Gaza city clinic sees 100 percent rate of child admission in 24 hours: NGO
Half of Gaza's 2.3 million Palestinian population is under the age of 18 and already suffering from mental health challenges due to Israel's 16-year long blockade.
Children in Palestine's Gaza are increasingly at risk as the besieged enclave enters a sixth straight day under Israel’s bombardment, which has killed over 1,200 Palestinians and injured at least 5,600, according to the Palestinian Ministry of Health.
On Wednesday, Doctors Without Borders said 100 percent of their patients were children.
"Today, all of the patients we received at our clinic in Gaza City were children between 10 and 14," Ayman Al-Djaroucha, deputy project coordinator for Doctors Without Borders in Gaza, told the Business Insider.
"This is because the majority of the injured in Gaza are women and children, since they are the ones who are most often in the houses that get destroyed in the airstrikes."
With a population of about 2.3 million Palestinians living on some 365 square kilometers, Gaza is one of the most densely populated areas on earth. Half of its population are children, due to the low life expectancy in the enclave - a result of Israel’s suffocating 16-year long blockade.
On Tuesday, four days into Israel’s attack on Gaza, authorities said Israeli warplanes had destroyed at least 159 residential units across the enclave.
Israeli forces launched the attack on Gaza after Hamas fighters breached Israel’s high-tech security fence on Saturday morning while launching thousands of rockets into the country’s south and raiding dozens of Israeli settlements close to Gaza.

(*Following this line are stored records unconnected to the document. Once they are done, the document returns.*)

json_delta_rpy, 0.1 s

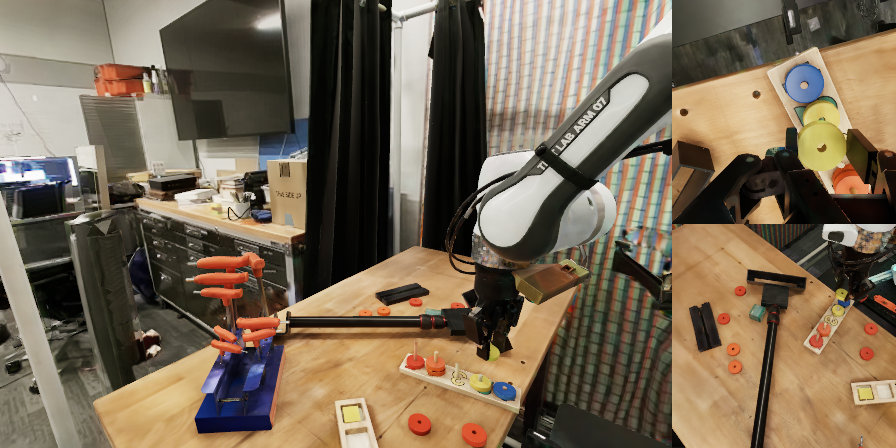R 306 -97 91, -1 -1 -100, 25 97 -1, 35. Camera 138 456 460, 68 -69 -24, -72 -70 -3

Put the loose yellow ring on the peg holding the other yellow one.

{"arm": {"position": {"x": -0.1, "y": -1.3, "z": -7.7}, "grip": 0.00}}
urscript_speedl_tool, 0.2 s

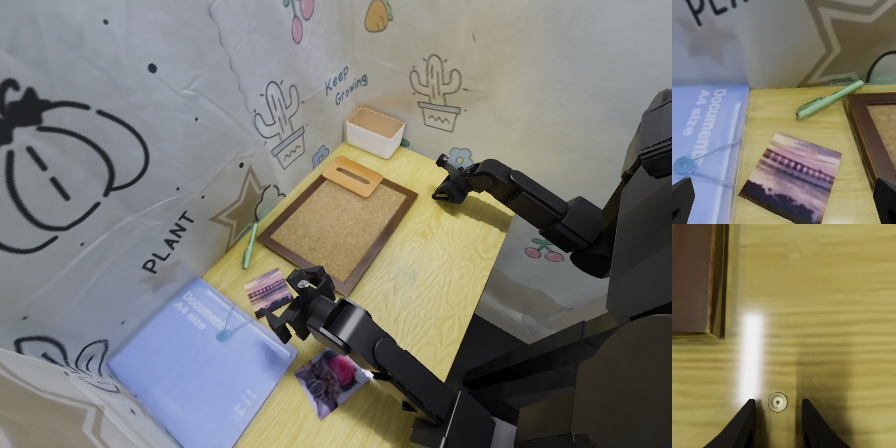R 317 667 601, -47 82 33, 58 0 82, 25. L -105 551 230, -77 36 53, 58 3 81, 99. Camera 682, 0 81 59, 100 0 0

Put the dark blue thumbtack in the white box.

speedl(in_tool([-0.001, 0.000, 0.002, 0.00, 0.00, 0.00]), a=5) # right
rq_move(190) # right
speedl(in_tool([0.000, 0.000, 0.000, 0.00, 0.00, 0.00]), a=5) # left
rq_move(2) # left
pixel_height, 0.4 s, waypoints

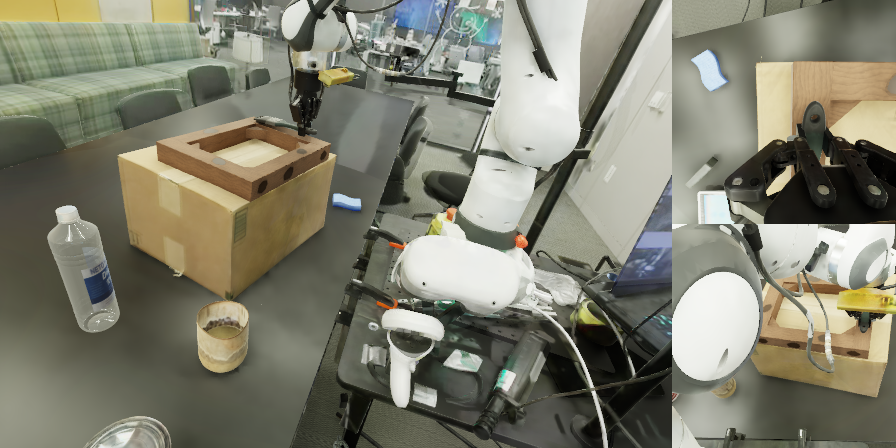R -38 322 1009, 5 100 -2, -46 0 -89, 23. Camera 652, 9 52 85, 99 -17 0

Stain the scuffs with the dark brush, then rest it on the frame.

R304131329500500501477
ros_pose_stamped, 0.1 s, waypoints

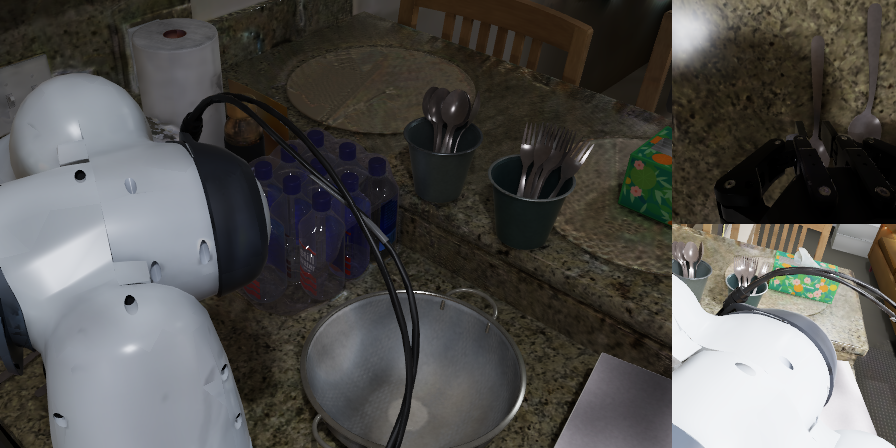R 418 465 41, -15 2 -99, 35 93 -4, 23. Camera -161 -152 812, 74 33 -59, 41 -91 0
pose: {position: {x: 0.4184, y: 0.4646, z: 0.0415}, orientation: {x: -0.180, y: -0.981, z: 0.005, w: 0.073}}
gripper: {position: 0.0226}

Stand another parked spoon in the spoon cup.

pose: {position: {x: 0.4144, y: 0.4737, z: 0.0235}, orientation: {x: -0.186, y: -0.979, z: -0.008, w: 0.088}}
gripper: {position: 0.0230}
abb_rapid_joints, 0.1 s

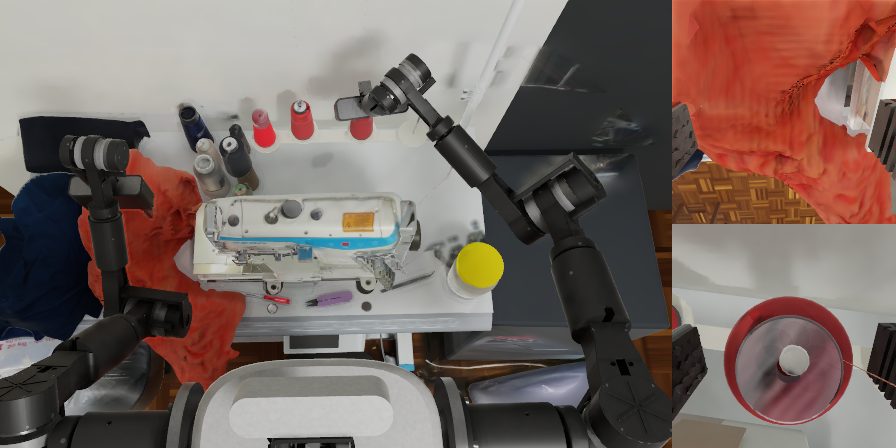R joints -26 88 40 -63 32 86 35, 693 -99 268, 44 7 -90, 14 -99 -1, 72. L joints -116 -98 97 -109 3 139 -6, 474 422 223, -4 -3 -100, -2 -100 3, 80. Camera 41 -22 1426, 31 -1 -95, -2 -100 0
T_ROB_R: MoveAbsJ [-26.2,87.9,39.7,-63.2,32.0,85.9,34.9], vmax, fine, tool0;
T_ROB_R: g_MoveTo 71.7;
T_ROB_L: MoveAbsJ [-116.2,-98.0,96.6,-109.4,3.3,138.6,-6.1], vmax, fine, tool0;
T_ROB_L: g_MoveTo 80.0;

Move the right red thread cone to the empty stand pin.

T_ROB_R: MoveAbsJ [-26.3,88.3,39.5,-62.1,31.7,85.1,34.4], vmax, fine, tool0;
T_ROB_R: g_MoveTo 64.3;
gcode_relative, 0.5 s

Senior Hamas officials said the attack was launched in reponse to Israel’s desecration of Al Aqsa Mosque in occupied East Jerusalem and for increased state-sanctioned Israeli settler violence across occupied Palestinian territory.
The number of people killed in Israel has risen to 1,300, with more than 3,300 injured.
Deteriorating mental health in Gaza
Following Hamas’ attack, Israeli Energy Minister Israel Katz said electricity, water and fuel supplies will be cut off from entering Gaza, leaving doctors and medical staff with a quickly vanishing supply of medicine and medical equipment to treat thousands of injured people entering hospitals across Gaza.
Spokesperson for Doctors Without Borders Brienne Prusak said: "We're seeing shortages of water, electricity, fuel and essential medical supplies in hospitals, and our emergency stocks on the ground are limited and will run out quickly if we can't bring in medical equipment and medicines."
For many Palestinians in Gaza, the ongoing conflict is the fifth war they have witnessed. In June last year, Save the Children foundation reported that four out of five children in Gaza say they are living with depression, grief and fear under Israel’s brutal blockade.
As fighting continues on both sides, Israel has vowed to increase the severity of its attack on Gaza, with Israeli Defence Minister Yoav Gallant saying on Wednesday: “We started the offensive from the air, later on we will also come from the ground. We’ve been controlling the area since day two and we are on the offensive. It will only intensify.”